Rideo local bus service in Livermore began on August 7, 1978. In 1984, Dublin and Pleasanton began planning a local bus system, which Livermore was initially apprehensive about joining. In May 1985, the three cities plus Alameda County formed the Livermore Amador Valley Transit Authority (LAVTA) as a joint powers authority. The Metropolitan Transportation Commission provided initial funding in September 1985. The new bus service, branded as "Wheels", began operating in Dublin and Pleasanton on July 1, 1986. It initially had nine buses operating on hourly headways, which ran on weekdays and Saturdays but not Sundays.
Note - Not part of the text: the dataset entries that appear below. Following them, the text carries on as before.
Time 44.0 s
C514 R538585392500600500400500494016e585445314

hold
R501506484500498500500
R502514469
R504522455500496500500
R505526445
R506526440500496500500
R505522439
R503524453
Rideo was merged into Wheels in July 1987.

A new maintenance facility was opened in September 1991, serving the 34 buses delivered the previous year. Paratransit service began in January 1996. Wheels began connecting to regional rail service with the introduction of BART service to Dublin/Pleasanton station in 1997 and ACE service to Livermore in 1998. Route 70X service between Dublin/Pleasanton and Walnut Creek began in January 1999. Until June 27, 2009, Wheels operated All-Nighter route 810 between Bay Fair station and Livermore.
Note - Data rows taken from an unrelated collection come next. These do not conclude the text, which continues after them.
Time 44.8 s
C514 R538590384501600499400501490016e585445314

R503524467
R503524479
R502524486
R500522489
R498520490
In 2004, the BART I-580 Corridor Transit Study found that a BART extension to Livermore would not be feasible. Instead, the report recommended a rapid bus network serving the Tri-Valley. Construction on the "Tri-Valley Rapid" project took place from November 2009 to December 2010. Service on route R, which ran between West Dublin/Pleasanton station and Lawrence Livermore National Laboratory via Dublin, began on January 24, 2011. The weekday-only route operated every 10 minutes at peak and 15 minutes off-peak. It included some bus rapid transit elements like wider stop spacing, signal priority, and queue jumps. On August 13, 2016, local route 10 was converted to Rapid route 10R. It ran between Dublin/Pleasanton station and Livermore via Pleasanton. Route R was rerouted via Las Positas College and renamed route 30R at that time. By 2019, the two Rapid routes represented half of Wheels ridership.